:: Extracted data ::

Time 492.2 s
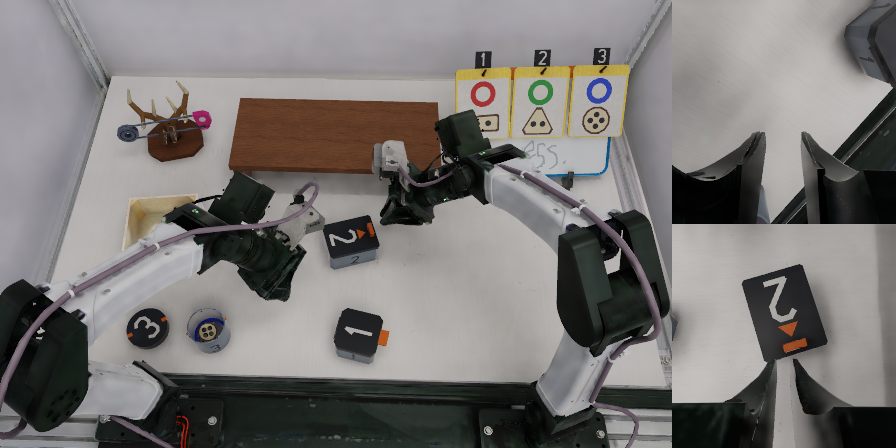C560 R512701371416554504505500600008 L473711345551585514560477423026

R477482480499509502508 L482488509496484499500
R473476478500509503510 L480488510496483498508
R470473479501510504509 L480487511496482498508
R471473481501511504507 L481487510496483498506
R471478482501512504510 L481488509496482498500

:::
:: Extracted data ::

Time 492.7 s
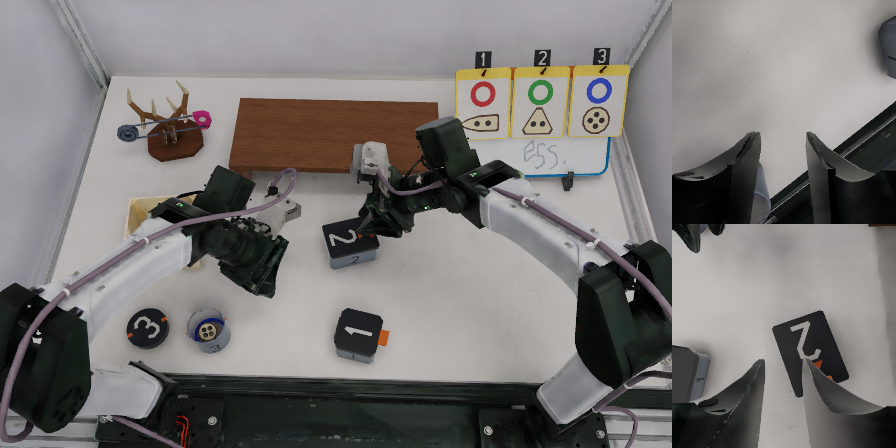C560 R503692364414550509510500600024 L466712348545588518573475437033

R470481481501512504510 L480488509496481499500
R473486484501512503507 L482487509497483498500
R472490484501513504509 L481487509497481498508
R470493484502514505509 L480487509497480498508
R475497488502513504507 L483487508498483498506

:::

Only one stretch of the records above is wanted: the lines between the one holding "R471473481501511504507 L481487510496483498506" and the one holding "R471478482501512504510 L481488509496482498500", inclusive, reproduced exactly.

R471473481501511504507 L481487510496483498506
R471478482501512504510 L481488509496482498500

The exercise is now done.